Comparative Example 3 The same paint as in Example 1 was applied under the same conditions as in Example 1, and the paint was passed through a gap between opposing magnets with different polarities arranged at an angle of 25 degrees with respect to the substrate surface. A coating of Example 3 was obtained.

In order to investigate the particle orientation state of the obtained coating film, the coating film was peeled off from the substrate and measured using a two-axis sample vibration type magnetization measuring device, and the angle showing the maximum residual magnetic flux density with respect to the applied magnetic field was determined. Ta.

The results are shown in Table 1 together with the three-dimensional surface properties of each sample. In addition, the magnetic properties of the examples and comparative examples were cut into 81 widths using a rotating cylinder drum tester at a relative speed of 3.8 m/s using a HiR Hendust head (gap length 0.20 μm, track width 20 μm). The output characteristics of the coating film were measured and evaluated. Further, as Comparative Example 4, a commercially available coated metal tape was measured and evaluated, and the output of this tape was set as OdB, and the values of each sample are also shown in Table 1.

From Table 1, it was found that in both Examples and Comparative Examples, an axis of easy magnetization existed in the angular direction of the magnetic field applied during coating. Further, from the results of the output characteristics, it is clear that the medium having an axis of easy magnetization in a specific direction as in each of the present examples exhibits a high output.

As can be seen from the above results, the example using the present invention has anisotropy in a certain direction with respect to the substrate surface, compared to the comparative sample that does not use this, and that direction is the direction of the ring head. Since this direction coincides with the direction in which demagnetization is difficult in recording and reproducing, it can be a magnetic recording medium that can achieve high output in a shorter wavelength region. Moreover, since the magnetic behavior similar to that of the metal vapor deposition type can be achieved with the conventional coated type, it can be seen that a magnetic recording medium that is mass-producible and highly stable and reliable can be obtained.

Table 1 (Part 1) Table (Part 2) Effects of the Invention As described above, according to the present invention, after applying the magnetic paint, it is only necessary to provide an orienting magnetic field having a predetermined angle with respect to the substrate.
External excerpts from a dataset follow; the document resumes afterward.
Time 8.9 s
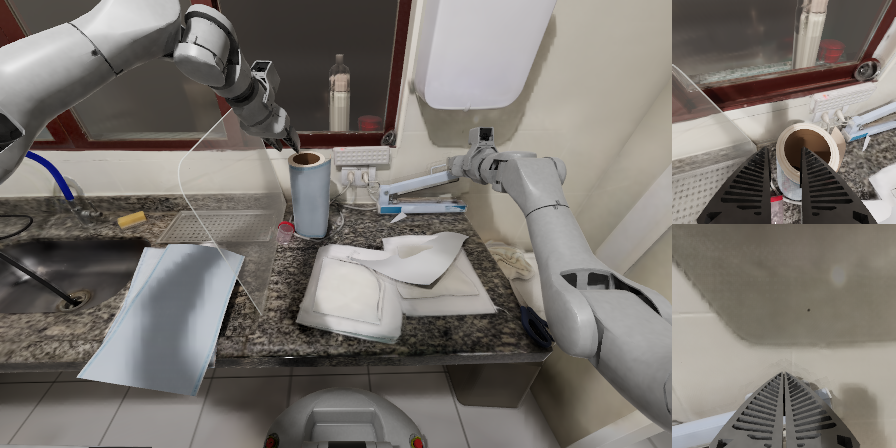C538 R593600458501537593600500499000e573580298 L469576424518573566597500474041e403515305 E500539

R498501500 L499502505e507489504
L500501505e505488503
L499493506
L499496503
Since a magnetic coating film having magnetic properties similar to that of a vapor-deposited medium can be obtained, a recording medium having high anisotropy suitable for high-density recording can be provided. Therefore, as a coating-type magnetic recording medium, it is highly mass-producible and can satisfy high output characteristics comparable to metal vapor-deposited media while maintaining long-term stable reliability.

Claims (1)

[Claims] 1. Applying a magnetic paint having a plate-like shape and dispersing magnetic fine particles having an axis of easy magnetization in a direction perpendicular to the plate-like surface to a substrate, and orienting the magnetic fine particles. an anisotropic magnetic recording medium having the easy magnetization axis in a certain direction with respect to the coating surface, the easy magnetization axis having the easy magnetization axis in a direction of 45 degrees or more and 90 degrees or less with respect to the substrate surface on the substrate surface; A magnetic recording medium configured to have.